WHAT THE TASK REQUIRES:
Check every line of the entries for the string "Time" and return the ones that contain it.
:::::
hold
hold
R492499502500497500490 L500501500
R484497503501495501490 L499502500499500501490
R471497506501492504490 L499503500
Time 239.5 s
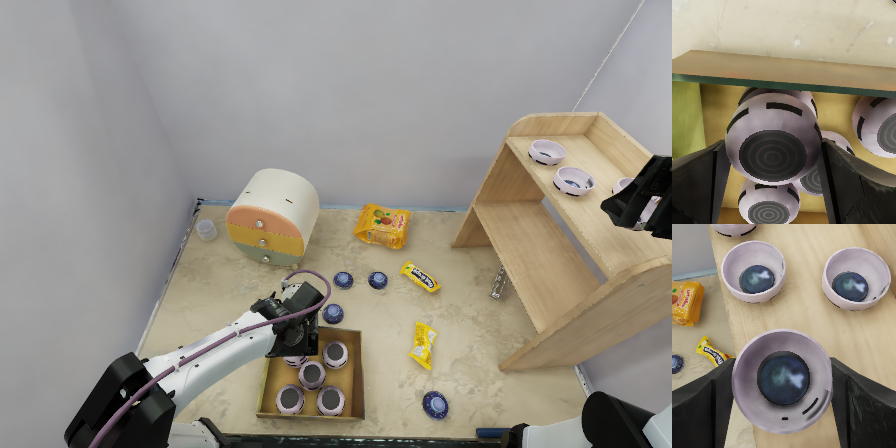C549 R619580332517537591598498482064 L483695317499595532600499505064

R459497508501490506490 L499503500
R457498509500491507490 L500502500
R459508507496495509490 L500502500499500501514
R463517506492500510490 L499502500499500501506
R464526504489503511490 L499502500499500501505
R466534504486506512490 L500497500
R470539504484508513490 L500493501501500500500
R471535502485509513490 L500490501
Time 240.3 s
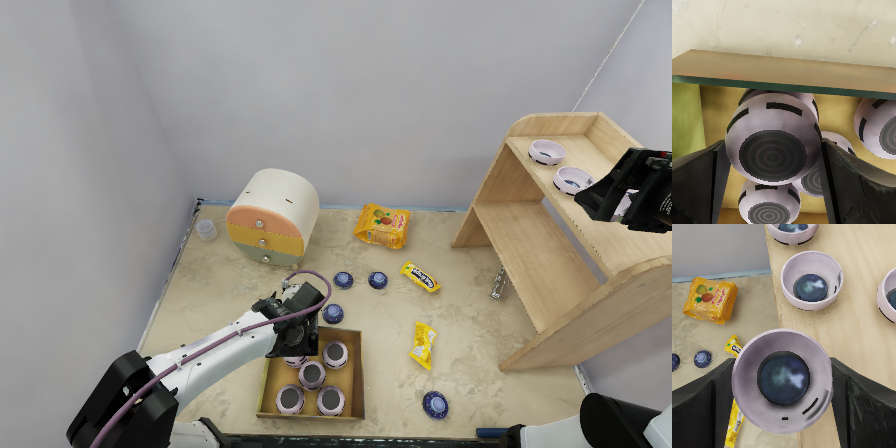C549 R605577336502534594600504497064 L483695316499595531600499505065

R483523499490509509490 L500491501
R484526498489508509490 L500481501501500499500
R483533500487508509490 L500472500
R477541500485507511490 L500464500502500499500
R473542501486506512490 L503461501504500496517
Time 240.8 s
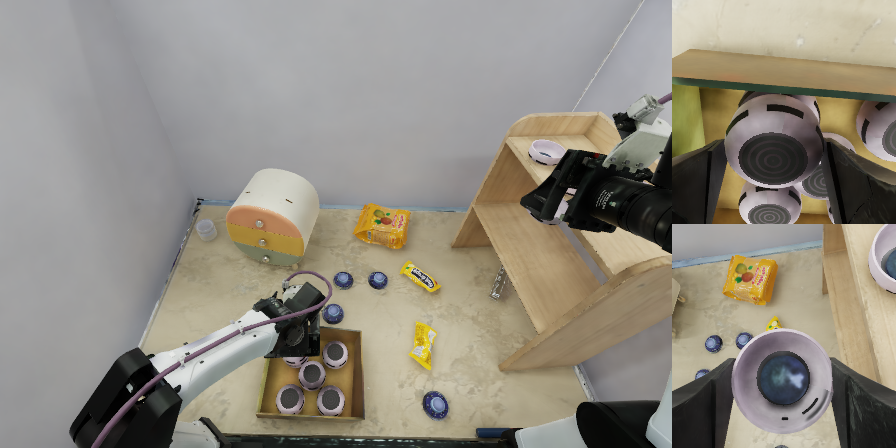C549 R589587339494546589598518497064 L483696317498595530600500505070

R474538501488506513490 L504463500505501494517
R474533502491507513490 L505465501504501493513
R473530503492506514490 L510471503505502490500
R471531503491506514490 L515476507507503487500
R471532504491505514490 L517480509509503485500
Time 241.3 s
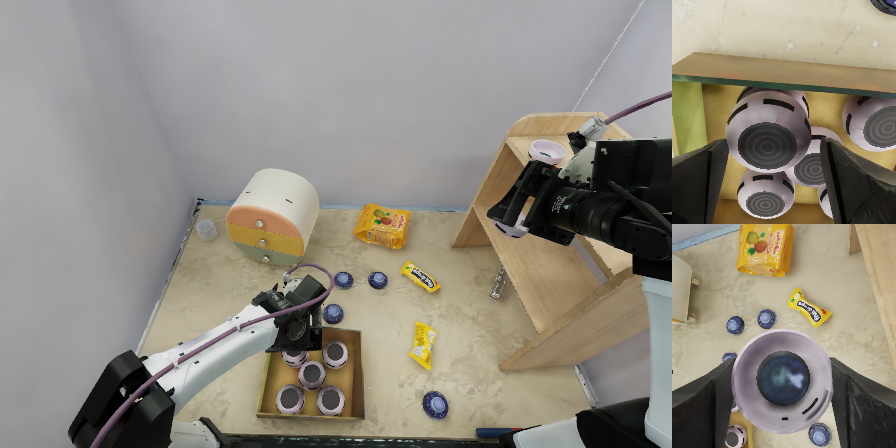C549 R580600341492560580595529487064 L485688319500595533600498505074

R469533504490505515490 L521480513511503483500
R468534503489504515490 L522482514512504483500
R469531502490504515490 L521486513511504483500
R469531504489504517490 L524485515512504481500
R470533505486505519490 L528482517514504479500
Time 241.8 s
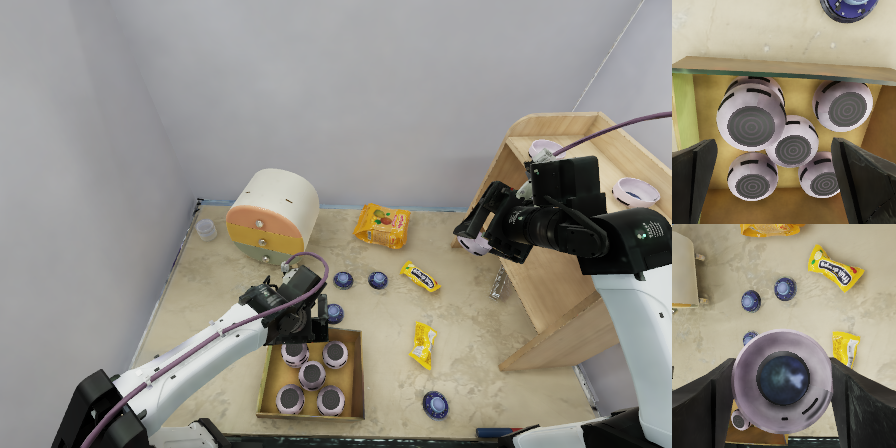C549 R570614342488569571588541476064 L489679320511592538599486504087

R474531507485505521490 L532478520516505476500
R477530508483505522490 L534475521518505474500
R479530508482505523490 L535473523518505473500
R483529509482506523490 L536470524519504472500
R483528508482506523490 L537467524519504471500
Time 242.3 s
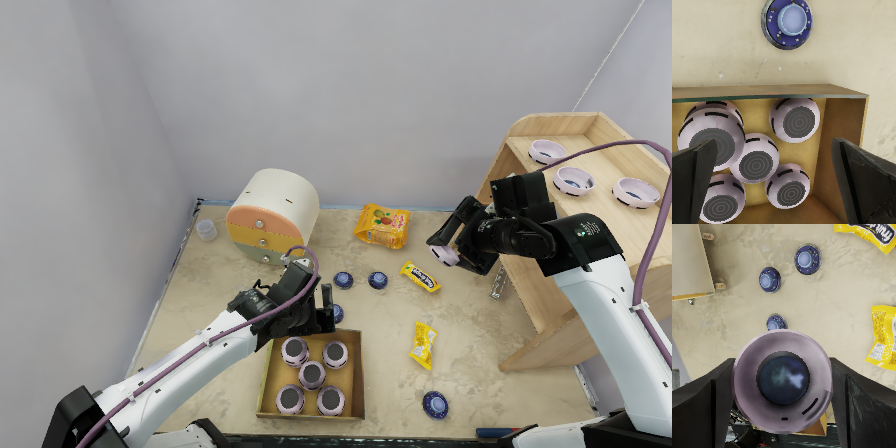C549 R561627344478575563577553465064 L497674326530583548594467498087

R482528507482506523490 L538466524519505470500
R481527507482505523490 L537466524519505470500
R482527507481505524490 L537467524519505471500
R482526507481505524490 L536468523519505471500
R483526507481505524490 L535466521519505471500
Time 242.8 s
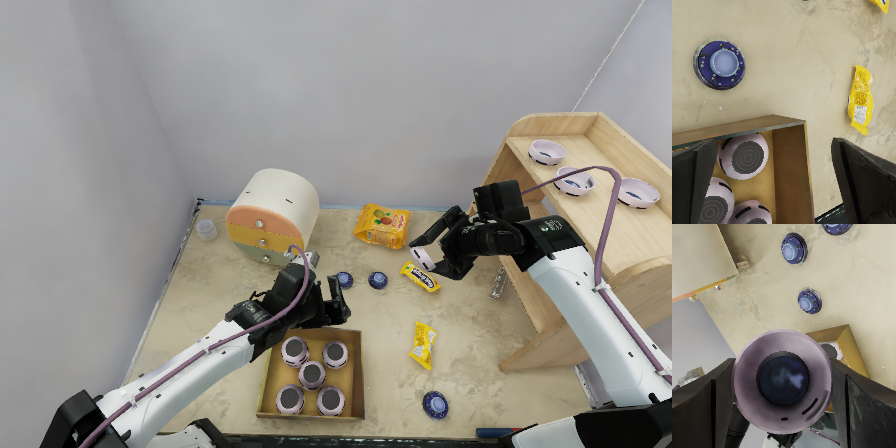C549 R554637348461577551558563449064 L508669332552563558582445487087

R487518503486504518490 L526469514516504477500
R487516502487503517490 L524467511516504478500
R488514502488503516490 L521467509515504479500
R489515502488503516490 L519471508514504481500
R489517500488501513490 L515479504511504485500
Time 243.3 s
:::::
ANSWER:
Time 239.5 s
Time 240.3 s
Time 240.8 s
Time 241.3 s
Time 241.8 s
Time 242.3 s
Time 242.8 s
Time 243.3 s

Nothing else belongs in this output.